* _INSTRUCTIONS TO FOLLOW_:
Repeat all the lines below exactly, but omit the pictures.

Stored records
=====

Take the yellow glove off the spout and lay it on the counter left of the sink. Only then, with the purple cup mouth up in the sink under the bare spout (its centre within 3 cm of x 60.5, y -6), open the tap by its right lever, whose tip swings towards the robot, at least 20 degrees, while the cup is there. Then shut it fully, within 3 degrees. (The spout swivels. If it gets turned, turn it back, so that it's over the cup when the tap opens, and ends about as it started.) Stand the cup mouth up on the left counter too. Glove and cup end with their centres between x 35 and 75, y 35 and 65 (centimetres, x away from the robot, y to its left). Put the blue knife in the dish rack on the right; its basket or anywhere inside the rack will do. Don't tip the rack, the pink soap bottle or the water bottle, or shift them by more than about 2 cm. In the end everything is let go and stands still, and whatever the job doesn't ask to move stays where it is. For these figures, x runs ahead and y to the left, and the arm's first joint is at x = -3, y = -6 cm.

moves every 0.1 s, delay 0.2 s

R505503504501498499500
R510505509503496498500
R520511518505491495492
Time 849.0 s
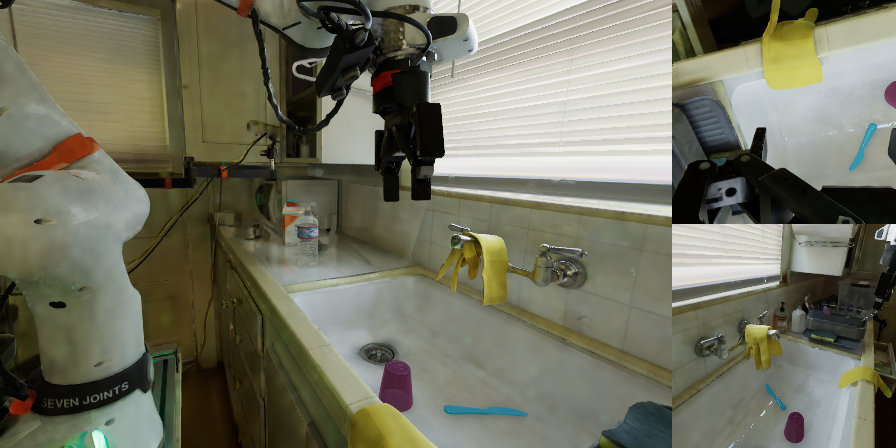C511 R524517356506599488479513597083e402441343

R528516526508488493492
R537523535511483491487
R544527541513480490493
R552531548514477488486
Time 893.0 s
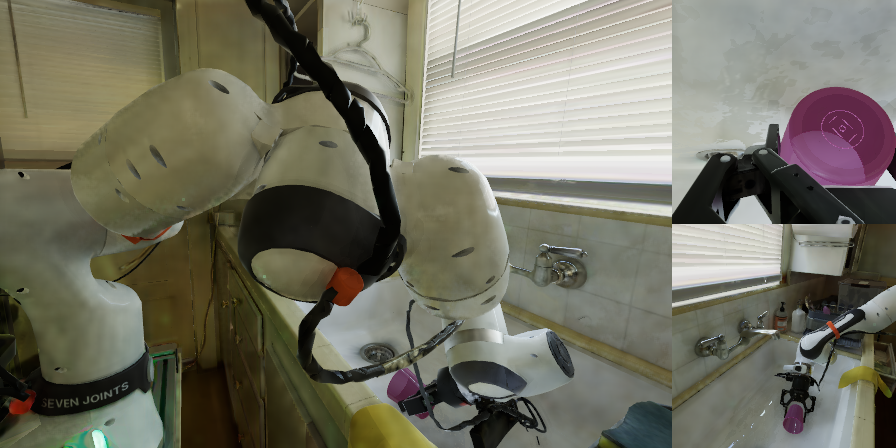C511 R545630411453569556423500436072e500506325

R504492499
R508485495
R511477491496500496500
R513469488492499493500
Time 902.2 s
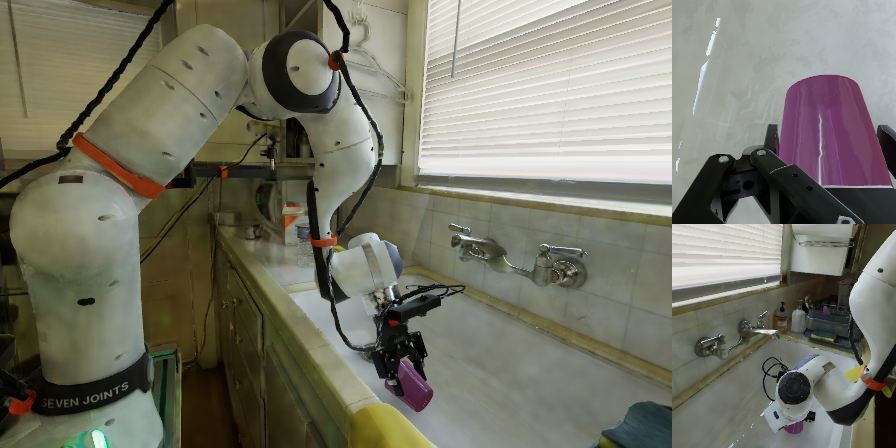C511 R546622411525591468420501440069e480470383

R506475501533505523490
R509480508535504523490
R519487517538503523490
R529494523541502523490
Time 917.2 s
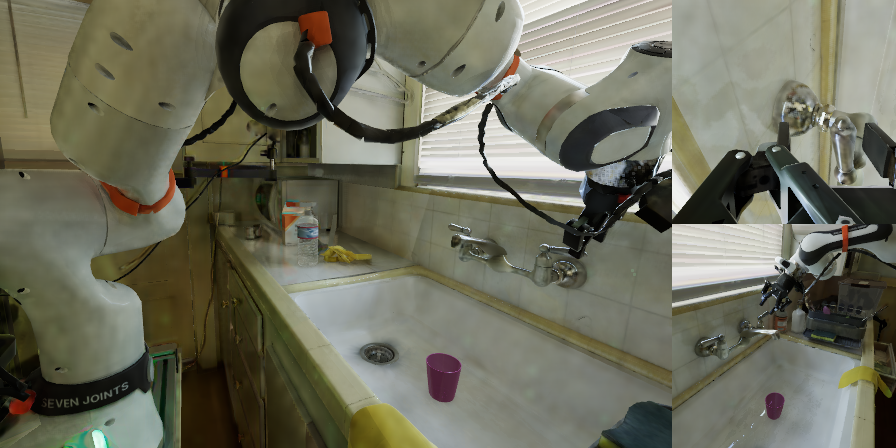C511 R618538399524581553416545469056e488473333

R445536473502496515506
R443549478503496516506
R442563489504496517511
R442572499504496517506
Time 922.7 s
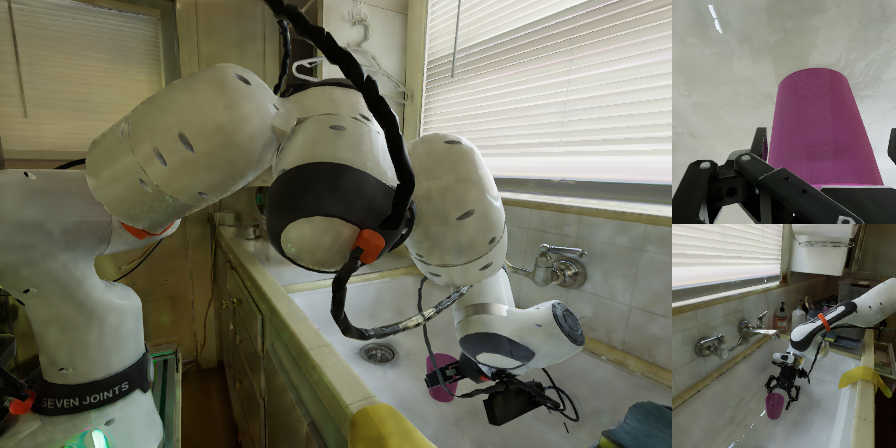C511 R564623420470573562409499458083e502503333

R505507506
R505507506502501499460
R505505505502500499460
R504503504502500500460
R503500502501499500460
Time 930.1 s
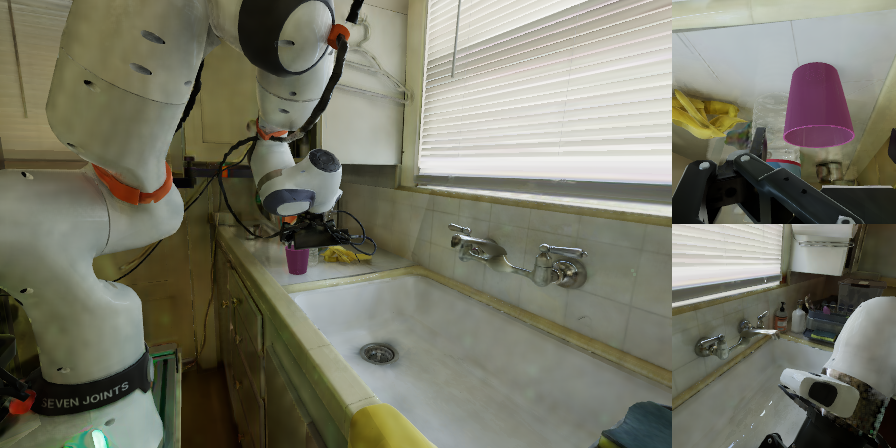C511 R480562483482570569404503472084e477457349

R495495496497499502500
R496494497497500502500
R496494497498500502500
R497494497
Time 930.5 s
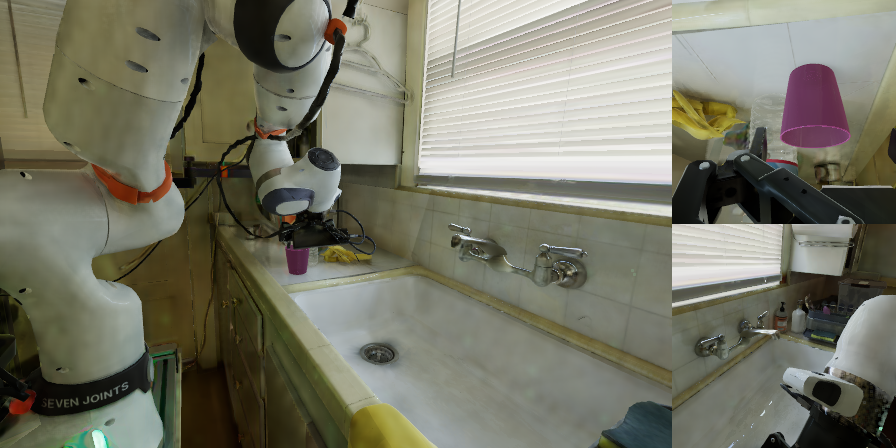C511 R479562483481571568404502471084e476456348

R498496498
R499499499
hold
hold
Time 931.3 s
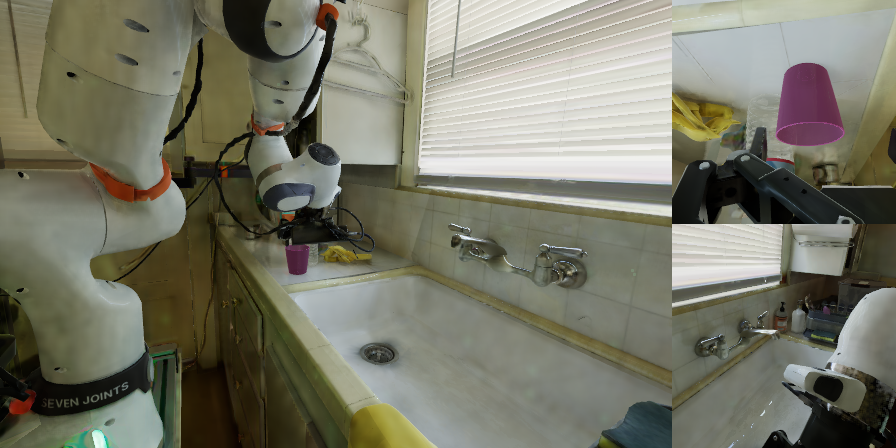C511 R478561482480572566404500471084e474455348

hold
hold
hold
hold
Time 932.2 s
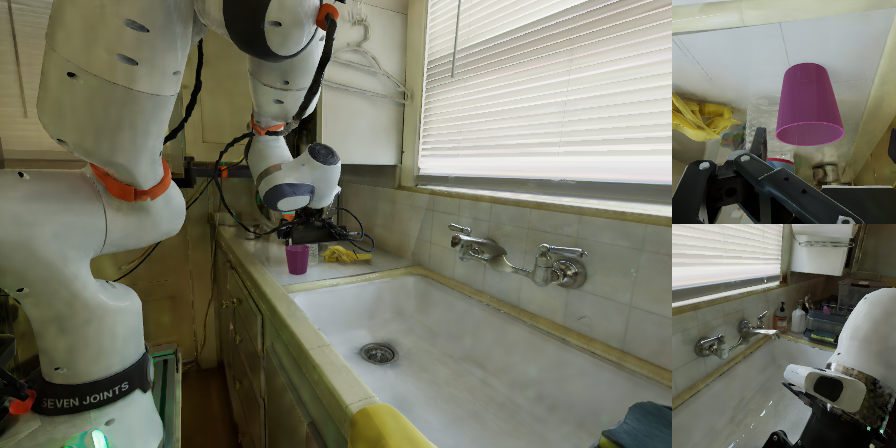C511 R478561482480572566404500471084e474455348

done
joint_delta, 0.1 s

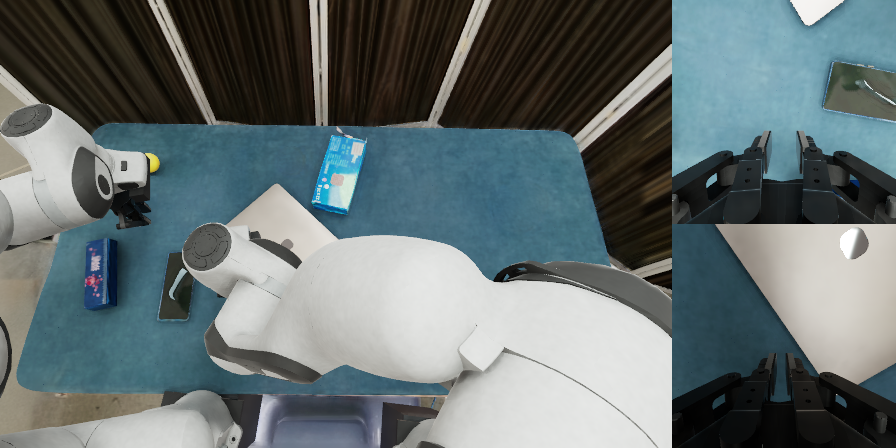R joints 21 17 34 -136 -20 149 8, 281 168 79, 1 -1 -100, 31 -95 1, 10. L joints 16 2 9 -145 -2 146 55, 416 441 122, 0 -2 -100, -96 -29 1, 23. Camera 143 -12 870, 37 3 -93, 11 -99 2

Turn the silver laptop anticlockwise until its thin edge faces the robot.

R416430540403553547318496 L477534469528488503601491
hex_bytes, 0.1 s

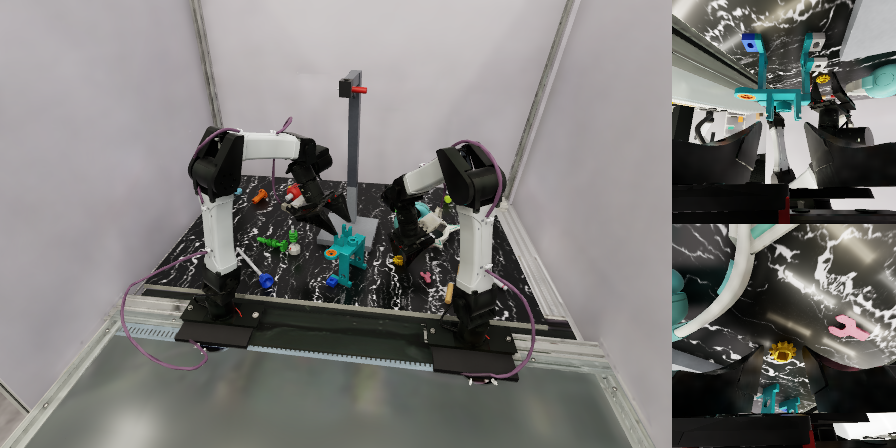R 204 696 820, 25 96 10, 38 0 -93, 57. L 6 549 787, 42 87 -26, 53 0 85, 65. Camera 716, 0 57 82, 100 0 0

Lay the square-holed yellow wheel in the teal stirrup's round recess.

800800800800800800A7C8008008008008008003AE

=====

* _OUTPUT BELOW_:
Take the yellow glove off the spout and lay it on the counter left of the sink. Only then, with the purple cup mouth up in the sink under the bare spout (its centre within 3 cm of x 60.5, y -6), open the tap by its right lever, whose tip swings towards the robot, at least 20 degrees, while the cup is there. Then shut it fully, within 3 degrees. (The spout swivels. If it gets turned, turn it back, so that it's over the cup when the tap opens, and ends about as it started.) Stand the cup mouth up on the left counter too. Glove and cup end with their centres between x 35 and 75, y 35 and 65 (centimetres, x away from the robot, y to its left). Put the blue knife in the dish rack on the right; its basket or anywhere inside the rack will do. Don't tip the rack, the pink soap bottle or the water bottle, or shift them by more than about 2 cm. In the end everything is let go and stands still, and whatever the job doesn't ask to move stays where it is. For these figures, x runs ahead and y to the left, and the arm's first joint is at x = -3, y = -6 cm.

moves every 0.1 s, delay 0.2 s

R505503504501498499500
R510505509503496498500
R520511518505491495492
Time 849.0 s
C511 R524517356506599488479513597083e402441343

R528516526508488493492
R537523535511483491487
R544527541513480490493
R552531548514477488486
Time 893.0 s
C511 R545630411453569556423500436072e500506325

R504492499
R508485495
R511477491496500496500
R513469488492499493500
Time 902.2 s
C511 R546622411525591468420501440069e480470383

R506475501533505523490
R509480508535504523490
R519487517538503523490
R529494523541502523490
Time 917.2 s
C511 R618538399524581553416545469056e488473333

R445536473502496515506
R443549478503496516506
R442563489504496517511
R442572499504496517506
Time 922.7 s
C511 R564623420470573562409499458083e502503333

R505507506
R505507506502501499460
R505505505502500499460
R504503504502500500460
R503500502501499500460
Time 930.1 s
C511 R480562483482570569404503472084e477457349

R495495496497499502500
R496494497497500502500
R496494497498500502500
R497494497
Time 930.5 s
C511 R479562483481571568404502471084e476456348

R498496498
R499499499
hold
hold
Time 931.3 s
C511 R478561482480572566404500471084e474455348

hold
hold
hold
hold
Time 932.2 s
C511 R478561482480572566404500471084e474455348

done
joint_delta, 0.1 s

R joints 21 17 34 -136 -20 149 8, 281 168 79, 1 -1 -100, 31 -95 1, 10. L joints 16 2 9 -145 -2 146 55, 416 441 122, 0 -2 -100, -96 -29 1, 23. Camera 143 -12 870, 37 3 -93, 11 -99 2

Turn the silver laptop anticlockwise until its thin edge faces the robot.

R416430540403553547318496 L477534469528488503601491
hex_bytes, 0.1 s

R 204 696 820, 25 96 10, 38 0 -93, 57. L 6 549 787, 42 87 -26, 53 0 85, 65. Camera 716, 0 57 82, 100 0 0

Lay the square-holed yellow wheel in the teal stirrup's round recess.

800800800800800800A7C8008008008008008003AE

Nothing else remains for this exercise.